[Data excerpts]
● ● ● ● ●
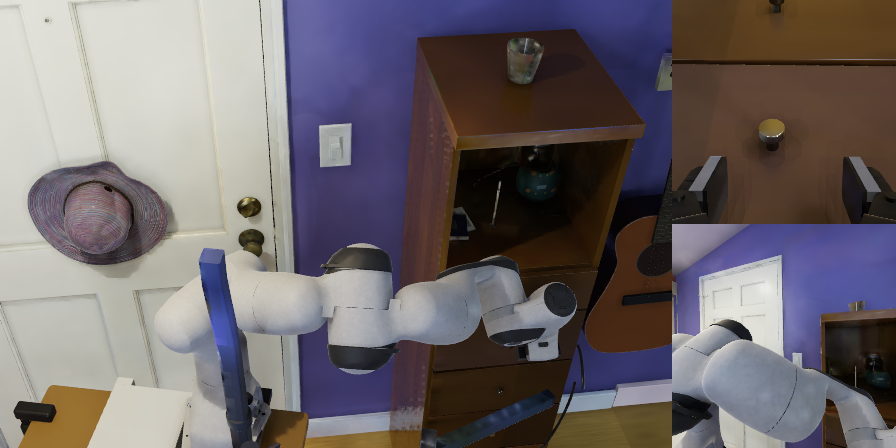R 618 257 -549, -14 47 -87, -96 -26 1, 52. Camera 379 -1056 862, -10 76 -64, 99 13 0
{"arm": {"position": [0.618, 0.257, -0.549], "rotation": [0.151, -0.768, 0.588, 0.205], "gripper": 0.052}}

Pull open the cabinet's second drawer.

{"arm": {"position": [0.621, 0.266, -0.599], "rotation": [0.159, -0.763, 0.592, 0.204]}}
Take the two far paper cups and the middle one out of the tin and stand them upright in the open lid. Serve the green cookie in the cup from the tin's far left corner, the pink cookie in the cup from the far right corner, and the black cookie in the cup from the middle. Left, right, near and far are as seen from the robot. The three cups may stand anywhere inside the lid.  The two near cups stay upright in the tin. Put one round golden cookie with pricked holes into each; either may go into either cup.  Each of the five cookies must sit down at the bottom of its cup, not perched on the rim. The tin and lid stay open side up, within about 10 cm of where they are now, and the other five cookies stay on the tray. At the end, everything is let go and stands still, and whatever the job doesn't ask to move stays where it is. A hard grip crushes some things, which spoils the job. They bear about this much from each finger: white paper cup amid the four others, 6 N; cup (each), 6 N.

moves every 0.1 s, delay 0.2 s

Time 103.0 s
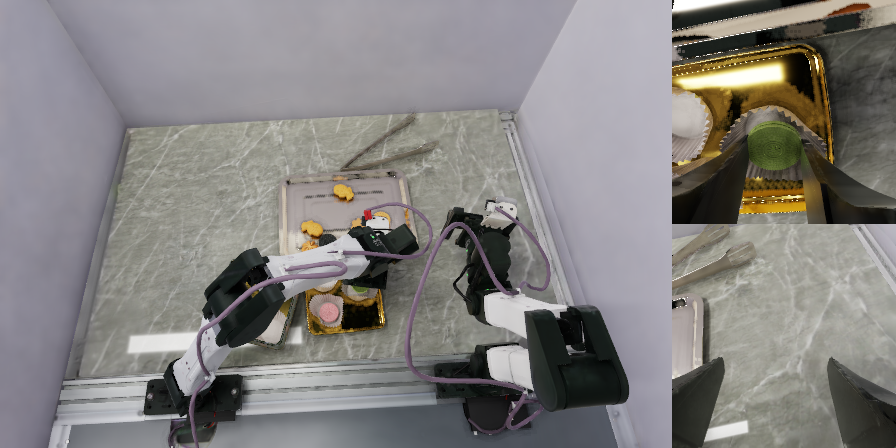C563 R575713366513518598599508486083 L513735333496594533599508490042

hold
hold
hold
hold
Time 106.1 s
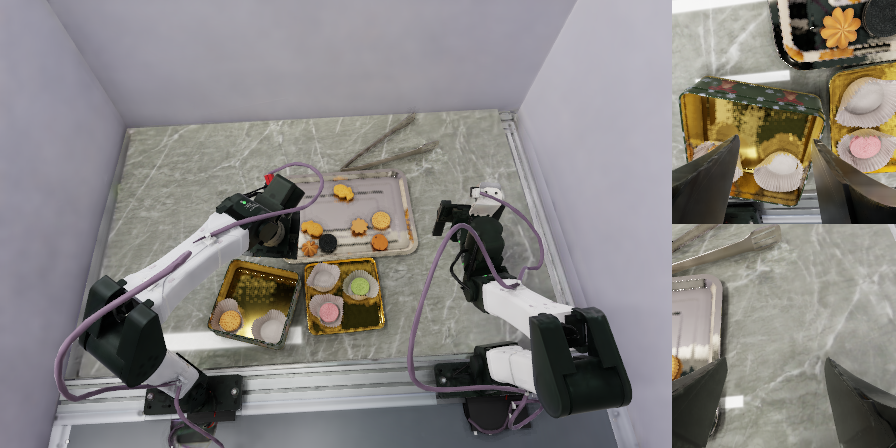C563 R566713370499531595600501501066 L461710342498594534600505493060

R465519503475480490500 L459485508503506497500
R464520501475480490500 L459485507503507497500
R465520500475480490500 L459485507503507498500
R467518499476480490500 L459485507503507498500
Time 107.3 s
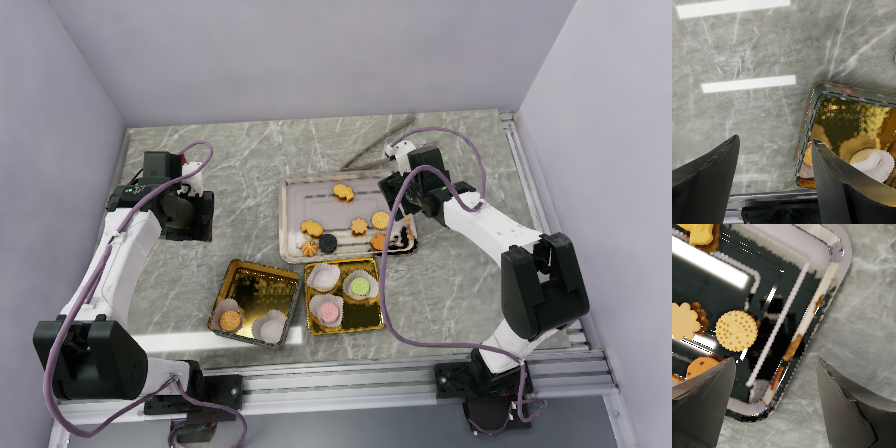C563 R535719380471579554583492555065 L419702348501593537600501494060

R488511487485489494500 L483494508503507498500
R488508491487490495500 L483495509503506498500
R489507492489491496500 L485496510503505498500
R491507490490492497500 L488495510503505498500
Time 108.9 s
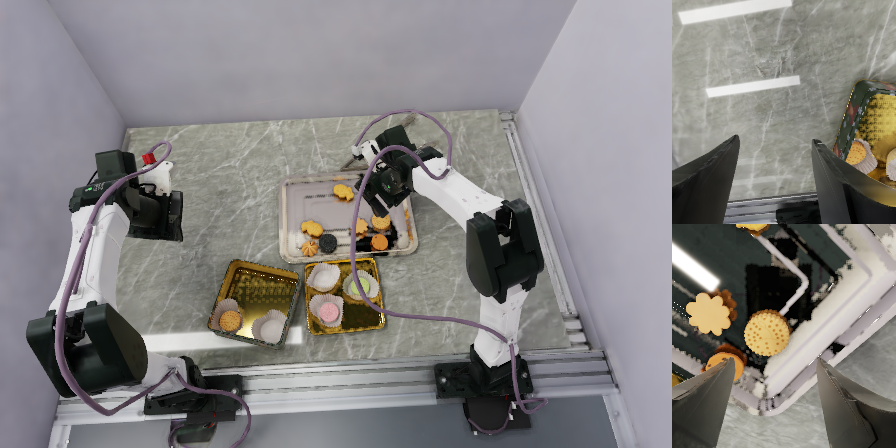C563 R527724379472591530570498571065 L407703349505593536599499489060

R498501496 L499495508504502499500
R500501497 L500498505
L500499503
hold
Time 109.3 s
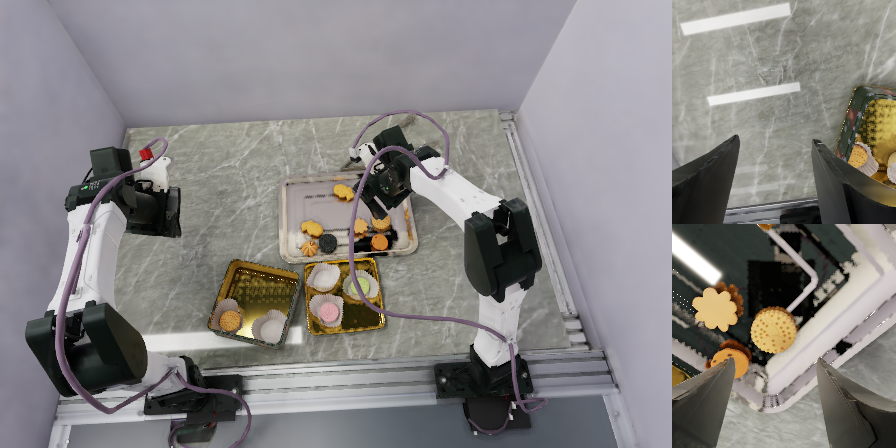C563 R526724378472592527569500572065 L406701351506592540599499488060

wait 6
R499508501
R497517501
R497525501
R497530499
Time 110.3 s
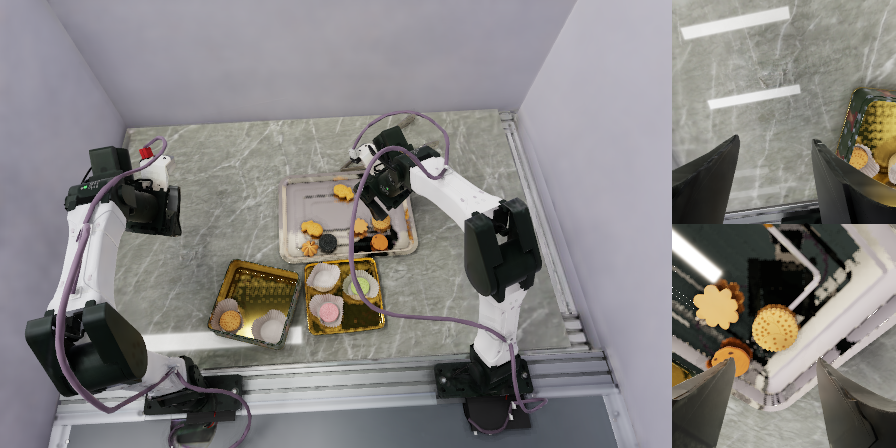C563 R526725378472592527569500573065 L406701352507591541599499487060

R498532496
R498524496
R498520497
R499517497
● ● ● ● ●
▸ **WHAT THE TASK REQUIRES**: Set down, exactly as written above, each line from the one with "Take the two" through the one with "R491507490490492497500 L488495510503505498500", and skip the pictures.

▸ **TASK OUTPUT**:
Take the two far paper cups and the middle one out of the tin and stand them upright in the open lid. Serve the green cookie in the cup from the tin's far left corner, the pink cookie in the cup from the far right corner, and the black cookie in the cup from the middle. Left, right, near and far are as seen from the robot. The three cups may stand anywhere inside the lid.  The two near cups stay upright in the tin. Put one round golden cookie with pricked holes into each; either may go into either cup.  Each of the five cookies must sit down at the bottom of its cup, not perched on the rim. The tin and lid stay open side up, within about 10 cm of where they are now, and the other five cookies stay on the tray. At the end, everything is let go and stands still, and whatever the job doesn't ask to move stays where it is. A hard grip crushes some things, which spoils the job. They bear about this much from each finger: white paper cup amid the four others, 6 N; cup (each), 6 N.

moves every 0.1 s, delay 0.2 s

Time 103.0 s
C563 R575713366513518598599508486083 L513735333496594533599508490042

hold
hold
hold
hold
Time 106.1 s
C563 R566713370499531595600501501066 L461710342498594534600505493060

R465519503475480490500 L459485508503506497500
R464520501475480490500 L459485507503507497500
R465520500475480490500 L459485507503507498500
R467518499476480490500 L459485507503507498500
Time 107.3 s
C563 R535719380471579554583492555065 L419702348501593537600501494060

R488511487485489494500 L483494508503507498500
R488508491487490495500 L483495509503506498500
R489507492489491496500 L485496510503505498500
R491507490490492497500 L488495510503505498500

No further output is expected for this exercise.